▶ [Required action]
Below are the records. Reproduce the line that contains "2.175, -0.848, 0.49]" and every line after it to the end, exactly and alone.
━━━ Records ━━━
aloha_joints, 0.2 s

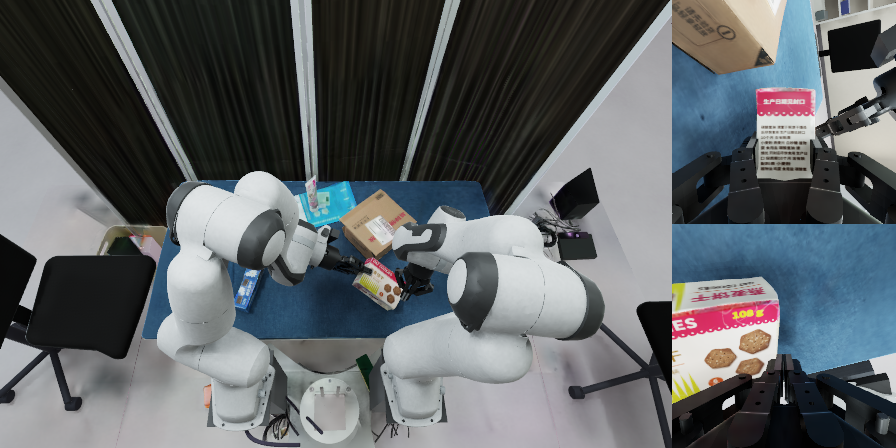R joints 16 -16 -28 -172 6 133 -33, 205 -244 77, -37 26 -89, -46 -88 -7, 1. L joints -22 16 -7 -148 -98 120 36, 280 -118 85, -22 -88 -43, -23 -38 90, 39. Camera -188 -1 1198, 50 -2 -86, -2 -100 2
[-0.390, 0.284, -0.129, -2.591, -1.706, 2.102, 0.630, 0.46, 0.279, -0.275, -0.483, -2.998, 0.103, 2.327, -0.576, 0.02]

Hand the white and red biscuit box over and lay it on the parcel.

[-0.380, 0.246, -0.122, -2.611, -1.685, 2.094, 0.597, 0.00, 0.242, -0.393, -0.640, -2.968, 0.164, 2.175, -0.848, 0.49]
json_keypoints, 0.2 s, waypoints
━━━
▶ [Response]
[-0.380, 0.246, -0.122, -2.611, -1.685, 2.094, 0.597, 0.00, 0.242, -0.393, -0.640, -2.968, 0.164, 2.175, -0.848, 0.49]
json_keypoints, 0.2 s, waypoints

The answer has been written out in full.